Entorhinal cortex stimulation modulates amygdala and piriform cortex responses to olfactory bulb inputs in the rat

The rodent olfactory bulb sends direct projections to the piriform cortex and to two structures intimately implicated in memory processes, the entorhinal cortex and the amygdala. The piriform cortex has monosynaptic projections with the amygdala and the piriform cortex and is therefore in a position to modulate olfactory input either directly in the piriform cortex, or via the amygdala. In order to investigate this hypothesis, field potential signals induced in anesthetized rats by electrical stimulation of the olfactory bulb or the entorhinal cortex were recorded simultaneously in the piriform cortex (anterior part and posterior part) and the amygdala (basolateral nucleus and cortical nucleus). Single-site paired-pulse stimulation was used to assess the time courses of short-term inhibition and facilitation in each recording site in response to electrical stimulation of the olfactory bulb and entorhinal cortex. Paired-pulse stimulation of the olfactory bulb induced homosynaptic inhibition for short interpulse interpulse intervals (20-30 ms) in all the recording sites, with a significantly lower degree of inhibition in the anterior piriform cortex than in the other structures. At longer intervals (40-80 ms), paired-pulse facilitation was observed in all the structures.

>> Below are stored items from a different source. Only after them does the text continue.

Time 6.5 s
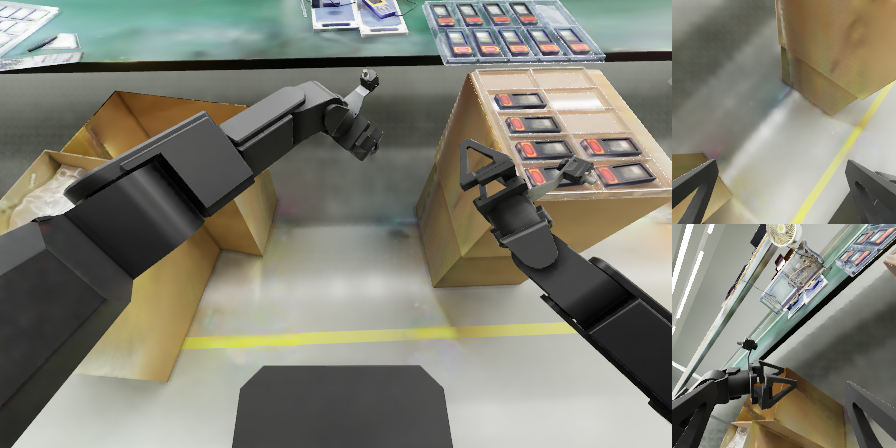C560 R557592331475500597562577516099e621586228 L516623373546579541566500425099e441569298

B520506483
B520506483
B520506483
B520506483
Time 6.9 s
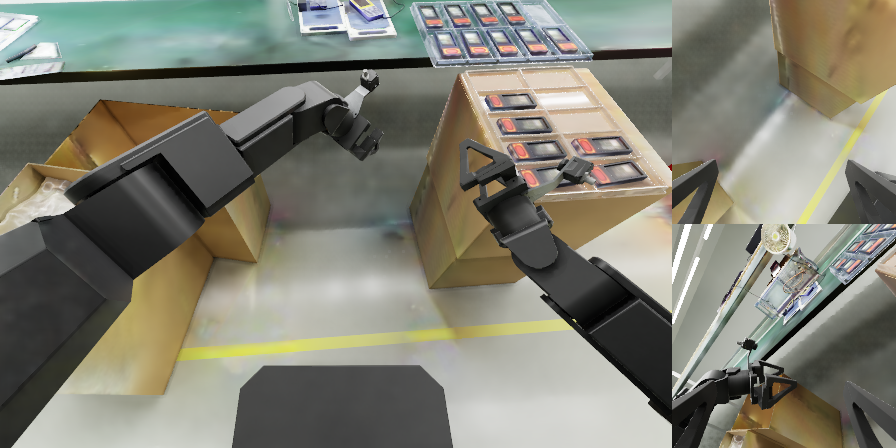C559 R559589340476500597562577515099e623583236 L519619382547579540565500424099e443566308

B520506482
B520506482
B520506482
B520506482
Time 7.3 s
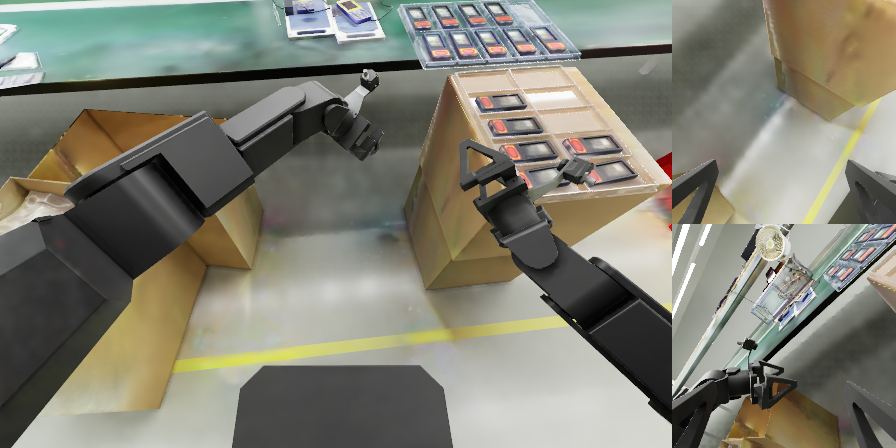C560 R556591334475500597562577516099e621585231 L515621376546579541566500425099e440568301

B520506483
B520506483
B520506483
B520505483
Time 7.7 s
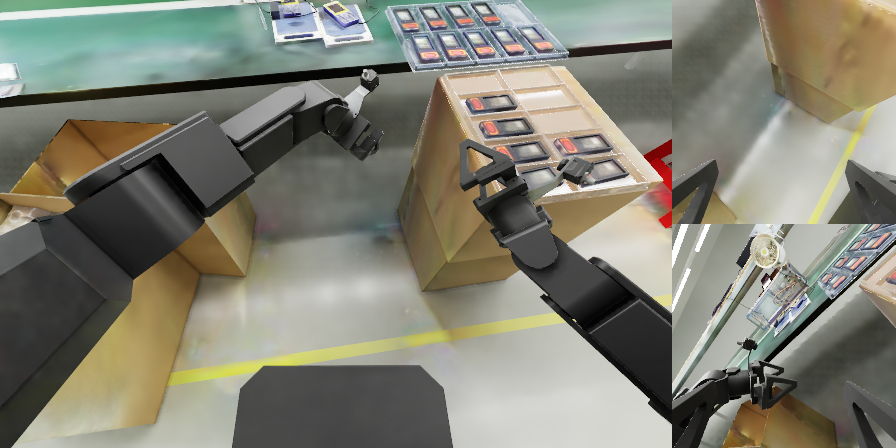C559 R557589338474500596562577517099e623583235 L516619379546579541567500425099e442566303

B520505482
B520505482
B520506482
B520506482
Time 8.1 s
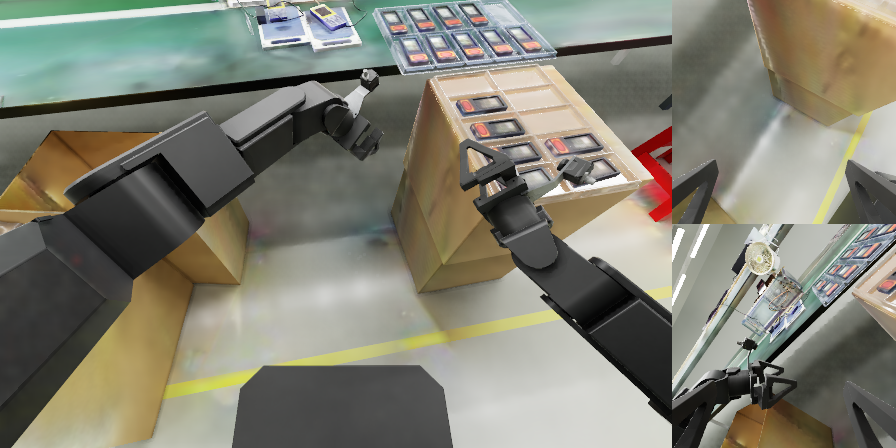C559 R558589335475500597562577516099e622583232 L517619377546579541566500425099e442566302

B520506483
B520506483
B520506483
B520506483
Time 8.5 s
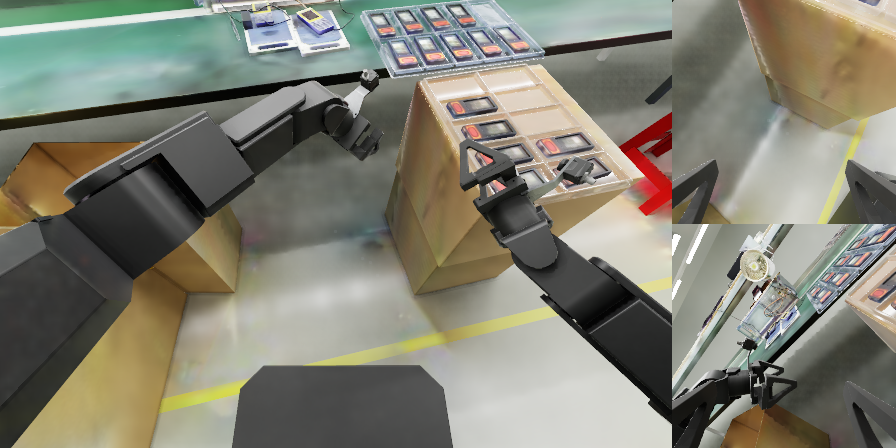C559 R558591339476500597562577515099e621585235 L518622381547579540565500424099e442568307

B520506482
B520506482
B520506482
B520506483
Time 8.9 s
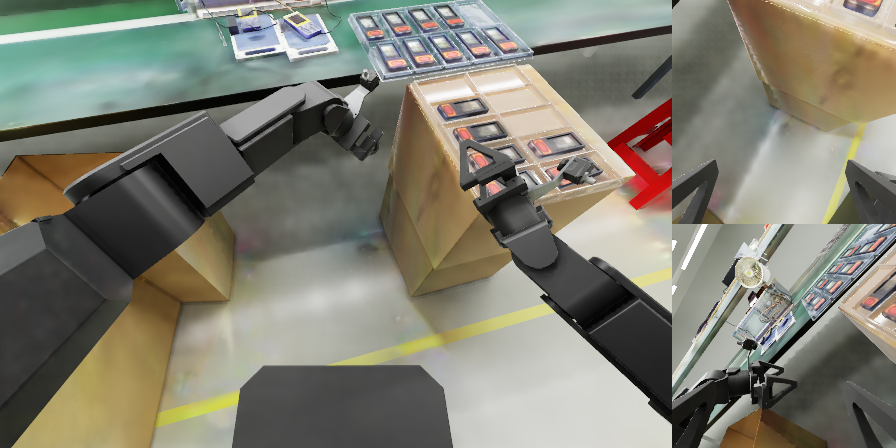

Paired-pulse stimulation of the entorhinal cortex mainly resulted in inhibition for the shortest interval duration (20 ms) in anterior piriform cortex, posterior piriform cortex and amygdala basolateral but not cortical nucleus. Double-site paired-pulse stimulation was then applied to determine if stimulation of the entorhinal cortex can modulate responses to olfactory bulb stimulation. For short interpulse intervals (20 ms) heterosynaptic inhibition was observed in anterior piriform cortex, posterior piriform cortex and amygdala basolateral but not cortical nucleus. The level of inhibition was greater in the basolateral nucleus than in the other structures. Taken together these data suggest that the entorhinal cortex exerts a main inhibitory effect on the olfactory input via the amygdala basolateral nucleus and to a lesser extent the piriform cortex. The potential role of these effects on the processing of olfactory information is discussed.